Au sein du département le moins peuplé de France, de nombreux sans-papiers errent dans l’attente d’une régularisation leur permettant l’accès à l’emploi, au logement et à l’intégration. En septembre dernier, une cinquantaine de militants du collectif lozérien du Réseau éducation sans frontières (RESF) se réunissaient pour dénoncer les refus systématiques de régularisation des personnes sans papiers, en Lozère.
Le territoire compte 76 520 habitants et le taux de chômage est de 4,6 %, une situation de quasi-plein-emploi.
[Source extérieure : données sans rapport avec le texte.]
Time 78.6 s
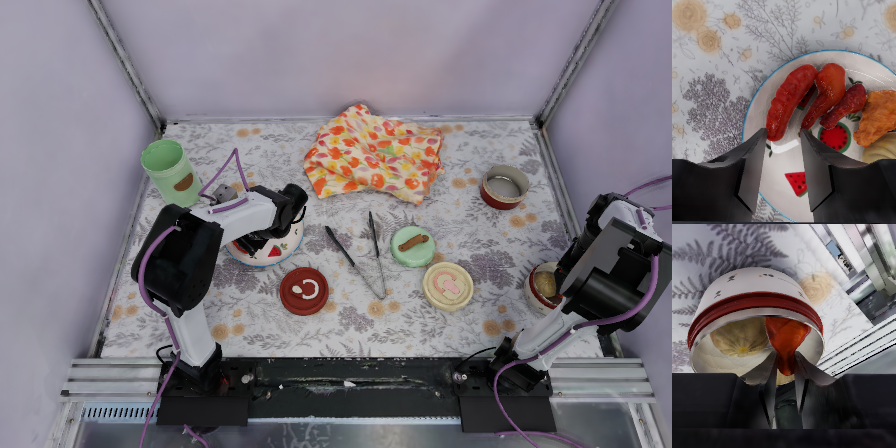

Il possède de nombreux métiers liés à l’industrie, au bâtiment, aux travaux agricoles, selon une étude menée par l’Observatoire de l’emploi (1). Pourtant, aucun nouveau titre de séjour n’a été accordé en 2025, malgré la mobilisation des associations de terrain.
Au café associatif L’Ancr’ier, à Florac, six militants de RESF ouvrent la permanence mensuelle. Des jeunes de 25 à 35 ans sont attablés, prenant des notes sur des carnets écornés par le temps. Patricia Grime, l’une des militantes de la première heure, aiguille les discussions. Avec dix-huit ans d’engagement au compteur, la septuagénaire est un pilier de la lutte pour la régularisation des sans-papiers.
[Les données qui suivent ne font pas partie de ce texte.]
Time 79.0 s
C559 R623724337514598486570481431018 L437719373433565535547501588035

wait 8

Un couple de nationalité albanaise se présente à la permanence. Luka* a été recruté en CDI dans le secteur du bâtiment et possède un titre de séjour travailleur, tandis qu’Éliana* peine à décrocher un emploi. La mère de famille cumule des contrats temporaires qui ne lui permettent pas l’accès à la régularisation. « Qu’est-ce qu’on demande ? », interroge Patricia Grime. Céleste* déroule le fil de ses recherches : « La procédure de regroupement familial ? » Pour cela, le conjoint doit être en situation régulière sur le territoire, ou repartir dans son pays d’origine pour en émettre la demande.